An extremely common bacterial infection, SA is often harmless, but it is also a leading cause of hospital-acquired infections and the research team hypothesise that SA bacteria can trick the body into releasing non-protective antibodies when they first colonise or infect humans. If a previously infected person is later vaccinated, these non-protective antibodies are preferentially recalled, making the vaccine ineffective.
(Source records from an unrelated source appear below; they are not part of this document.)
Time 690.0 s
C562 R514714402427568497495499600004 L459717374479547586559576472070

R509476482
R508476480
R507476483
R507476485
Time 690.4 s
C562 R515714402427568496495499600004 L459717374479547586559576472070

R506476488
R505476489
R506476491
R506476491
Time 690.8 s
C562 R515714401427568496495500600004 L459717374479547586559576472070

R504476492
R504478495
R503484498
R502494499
This illustration shows SA (golden spheres) and various antigens and antibodies. Dominant antigens (purple) cause SA to produce non-protective antibodies (red with purple tips). These non-protective antibodies outcompete antibodies derived from vaccination (green with purple tips). Vaccines targeting subdominant antigens (blue) could help yield more protective antibodies (green with blue tips), making the vaccine more effective.Credit: JR Caldera/UC San Diego Health Sciences
SA vaccines have performed well in pre-clinical studies on mice but failed in clinical trials. To understand why these vaccines failed, the researchers collected blood serum from healthy volunteers, quantifying and purifying the anti-SA antibodies present in the samples. They then transferred these antibodies to mice to explore how protective they were against SA on their own, as well as how they influenced the efficacy of several clinically tested SA vaccine candidates.
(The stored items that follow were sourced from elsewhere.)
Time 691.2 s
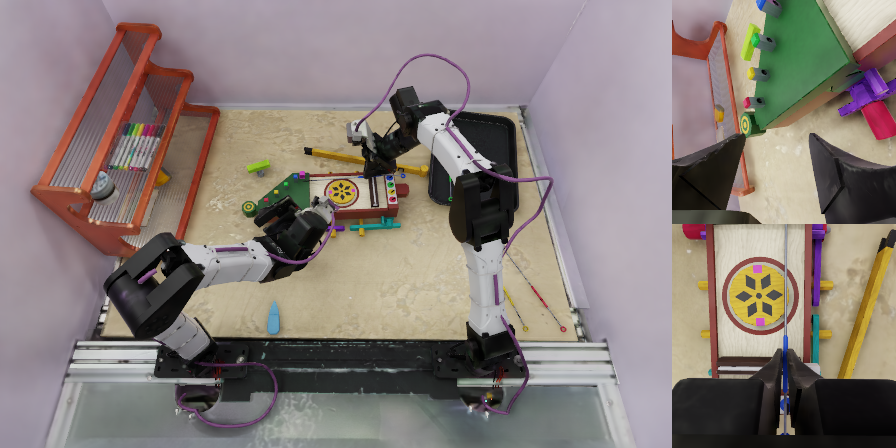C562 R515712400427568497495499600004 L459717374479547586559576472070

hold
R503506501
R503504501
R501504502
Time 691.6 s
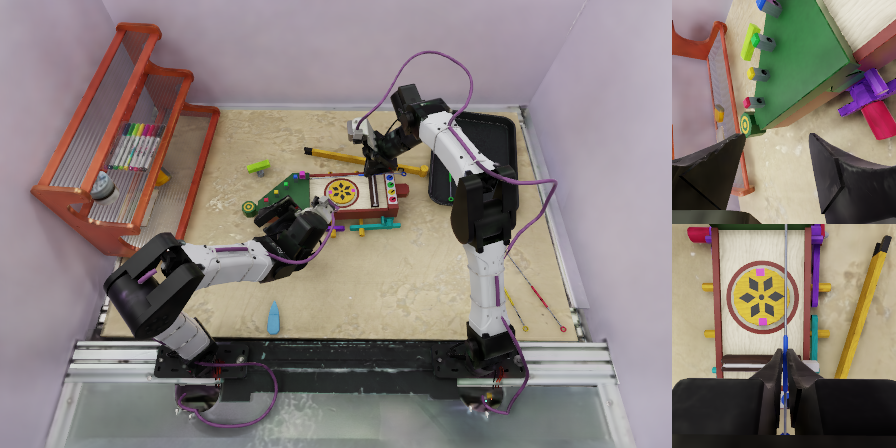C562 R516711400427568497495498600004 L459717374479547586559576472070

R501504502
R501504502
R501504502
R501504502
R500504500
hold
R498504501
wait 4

The researchers found that the vaccines were ineffective in mice that had been given human anti-SA antibodies, as well as mice that had been previously exposed to SA. However, in mice that had never been exposed to SA or human antibodies the vaccines worked.
They also discovered that antibodies that attack the cell walls of SA bacteria – which are the basis for most SA vaccines – didn’t protect the mice against SA. By contrast, antibodies that target the toxins produced by SA were able to successfully neutralise them.
‘One pathogen can have many different antigens that the immune system responds to, but there is a hierarchy as far as which antigen is dominant,’ said co-lead author, Chih Ming Tsai, PhD.
‘Most vaccines are based on the dominant antigen to trigger the strongest possible immune response. But our findings suggest that for SA, the rules are different, and it is more beneficial to target so-called sub-dominant antigens, which triggered a weak immune response in the first place.’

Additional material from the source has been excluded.